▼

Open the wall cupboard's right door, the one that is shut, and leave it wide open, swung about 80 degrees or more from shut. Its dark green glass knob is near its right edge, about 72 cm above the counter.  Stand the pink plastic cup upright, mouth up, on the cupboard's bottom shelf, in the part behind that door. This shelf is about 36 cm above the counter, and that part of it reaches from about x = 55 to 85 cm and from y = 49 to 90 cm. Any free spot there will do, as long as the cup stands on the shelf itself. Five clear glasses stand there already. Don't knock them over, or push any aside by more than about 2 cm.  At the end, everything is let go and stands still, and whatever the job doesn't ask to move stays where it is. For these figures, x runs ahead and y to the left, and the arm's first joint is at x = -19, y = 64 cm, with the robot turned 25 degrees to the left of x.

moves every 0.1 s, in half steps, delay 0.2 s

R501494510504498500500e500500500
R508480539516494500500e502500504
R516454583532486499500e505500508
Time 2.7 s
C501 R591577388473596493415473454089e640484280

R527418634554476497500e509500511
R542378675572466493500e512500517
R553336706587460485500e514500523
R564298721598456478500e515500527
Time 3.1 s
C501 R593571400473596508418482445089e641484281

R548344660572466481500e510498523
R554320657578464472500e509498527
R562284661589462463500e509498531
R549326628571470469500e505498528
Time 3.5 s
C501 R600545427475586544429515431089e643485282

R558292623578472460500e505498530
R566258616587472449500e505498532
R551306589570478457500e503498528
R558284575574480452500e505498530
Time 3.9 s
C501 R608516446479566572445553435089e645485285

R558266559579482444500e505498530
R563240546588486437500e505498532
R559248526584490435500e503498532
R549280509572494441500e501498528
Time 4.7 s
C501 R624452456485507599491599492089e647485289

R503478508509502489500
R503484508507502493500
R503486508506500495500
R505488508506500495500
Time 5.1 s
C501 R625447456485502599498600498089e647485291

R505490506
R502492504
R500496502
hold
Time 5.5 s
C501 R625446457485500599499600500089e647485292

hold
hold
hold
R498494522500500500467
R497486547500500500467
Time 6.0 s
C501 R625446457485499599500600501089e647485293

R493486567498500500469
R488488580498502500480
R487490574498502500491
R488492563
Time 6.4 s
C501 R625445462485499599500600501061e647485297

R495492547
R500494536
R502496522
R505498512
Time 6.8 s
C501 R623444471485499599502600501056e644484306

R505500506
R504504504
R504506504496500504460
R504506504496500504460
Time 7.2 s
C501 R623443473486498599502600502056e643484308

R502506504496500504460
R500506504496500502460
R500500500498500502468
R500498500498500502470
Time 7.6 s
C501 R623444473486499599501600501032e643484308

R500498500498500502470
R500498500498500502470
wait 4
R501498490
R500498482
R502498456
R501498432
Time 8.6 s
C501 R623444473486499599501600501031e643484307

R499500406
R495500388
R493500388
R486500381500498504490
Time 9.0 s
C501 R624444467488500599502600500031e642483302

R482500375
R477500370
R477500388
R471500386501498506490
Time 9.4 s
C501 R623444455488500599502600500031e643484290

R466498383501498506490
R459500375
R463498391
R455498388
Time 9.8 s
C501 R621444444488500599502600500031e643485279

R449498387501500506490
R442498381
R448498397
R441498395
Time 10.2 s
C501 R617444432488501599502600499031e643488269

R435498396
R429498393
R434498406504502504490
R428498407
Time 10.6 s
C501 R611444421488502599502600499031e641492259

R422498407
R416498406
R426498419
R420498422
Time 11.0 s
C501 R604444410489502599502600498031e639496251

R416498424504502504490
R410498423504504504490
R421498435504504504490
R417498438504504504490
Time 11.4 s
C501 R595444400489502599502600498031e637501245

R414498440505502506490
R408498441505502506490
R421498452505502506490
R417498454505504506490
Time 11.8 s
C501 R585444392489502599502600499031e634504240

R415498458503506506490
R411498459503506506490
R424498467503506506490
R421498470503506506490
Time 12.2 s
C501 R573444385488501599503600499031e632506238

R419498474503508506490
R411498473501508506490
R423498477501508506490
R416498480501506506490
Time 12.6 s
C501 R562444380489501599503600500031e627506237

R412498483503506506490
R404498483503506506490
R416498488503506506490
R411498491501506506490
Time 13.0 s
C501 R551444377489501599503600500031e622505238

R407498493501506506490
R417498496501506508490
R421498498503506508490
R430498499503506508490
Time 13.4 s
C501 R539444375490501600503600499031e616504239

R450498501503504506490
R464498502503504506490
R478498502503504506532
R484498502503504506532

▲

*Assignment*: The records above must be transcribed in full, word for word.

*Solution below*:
Open the wall cupboard's right door, the one that is shut, and leave it wide open, swung about 80 degrees or more from shut. Its dark green glass knob is near its right edge, about 72 cm above the counter.  Stand the pink plastic cup upright, mouth up, on the cupboard's bottom shelf, in the part behind that door. This shelf is about 36 cm above the counter, and that part of it reaches from about x = 55 to 85 cm and from y = 49 to 90 cm. Any free spot there will do, as long as the cup stands on the shelf itself. Five clear glasses stand there already. Don't knock them over, or push any aside by more than about 2 cm.  At the end, everything is let go and stands still, and whatever the job doesn't ask to move stays where it is. For these figures, x runs ahead and y to the left, and the arm's first joint is at x = -19, y = 64 cm, with the robot turned 25 degrees to the left of x.

moves every 0.1 s, in half steps, delay 0.2 s

R501494510504498500500e500500500
R508480539516494500500e502500504
R516454583532486499500e505500508
Time 2.7 s
C501 R591577388473596493415473454089e640484280

R527418634554476497500e509500511
R542378675572466493500e512500517
R553336706587460485500e514500523
R564298721598456478500e515500527
Time 3.1 s
C501 R593571400473596508418482445089e641484281

R548344660572466481500e510498523
R554320657578464472500e509498527
R562284661589462463500e509498531
R549326628571470469500e505498528
Time 3.5 s
C501 R600545427475586544429515431089e643485282

R558292623578472460500e505498530
R566258616587472449500e505498532
R551306589570478457500e503498528
R558284575574480452500e505498530
Time 3.9 s
C501 R608516446479566572445553435089e645485285

R558266559579482444500e505498530
R563240546588486437500e505498532
R559248526584490435500e503498532
R549280509572494441500e501498528
Time 4.7 s
C501 R624452456485507599491599492089e647485289

R503478508509502489500
R503484508507502493500
R503486508506500495500
R505488508506500495500
Time 5.1 s
C501 R625447456485502599498600498089e647485291

R505490506
R502492504
R500496502
hold
Time 5.5 s
C501 R625446457485500599499600500089e647485292

hold
hold
hold
R498494522500500500467
R497486547500500500467
Time 6.0 s
C501 R625446457485499599500600501089e647485293

R493486567498500500469
R488488580498502500480
R487490574498502500491
R488492563
Time 6.4 s
C501 R625445462485499599500600501061e647485297

R495492547
R500494536
R502496522
R505498512
Time 6.8 s
C501 R623444471485499599502600501056e644484306

R505500506
R504504504
R504506504496500504460
R504506504496500504460
Time 7.2 s
C501 R623443473486498599502600502056e643484308

R502506504496500504460
R500506504496500502460
R500500500498500502468
R500498500498500502470
Time 7.6 s
C501 R623444473486499599501600501032e643484308

R500498500498500502470
R500498500498500502470
wait 4
R501498490
R500498482
R502498456
R501498432
Time 8.6 s
C501 R623444473486499599501600501031e643484307

R499500406
R495500388
R493500388
R486500381500498504490
Time 9.0 s
C501 R624444467488500599502600500031e642483302

R482500375
R477500370
R477500388
R471500386501498506490
Time 9.4 s
C501 R623444455488500599502600500031e643484290

R466498383501498506490
R459500375
R463498391
R455498388
Time 9.8 s
C501 R621444444488500599502600500031e643485279

R449498387501500506490
R442498381
R448498397
R441498395
Time 10.2 s
C501 R617444432488501599502600499031e643488269

R435498396
R429498393
R434498406504502504490
R428498407
Time 10.6 s
C501 R611444421488502599502600499031e641492259

R422498407
R416498406
R426498419
R420498422
Time 11.0 s
C501 R604444410489502599502600498031e639496251

R416498424504502504490
R410498423504504504490
R421498435504504504490
R417498438504504504490
Time 11.4 s
C501 R595444400489502599502600498031e637501245

R414498440505502506490
R408498441505502506490
R421498452505502506490
R417498454505504506490
Time 11.8 s
C501 R585444392489502599502600499031e634504240

R415498458503506506490
R411498459503506506490
R424498467503506506490
R421498470503506506490
Time 12.2 s
C501 R573444385488501599503600499031e632506238

R419498474503508506490
R411498473501508506490
R423498477501508506490
R416498480501506506490
Time 12.6 s
C501 R562444380489501599503600500031e627506237

R412498483503506506490
R404498483503506506490
R416498488503506506490
R411498491501506506490
Time 13.0 s
C501 R551444377489501599503600500031e622505238

R407498493501506506490
R417498496501506508490
R421498498503506508490
R430498499503506508490
Time 13.4 s
C501 R539444375490501600503600499031e616504239

R450498501503504506490
R464498502503504506490
R478498502503504506532
R484498502503504506532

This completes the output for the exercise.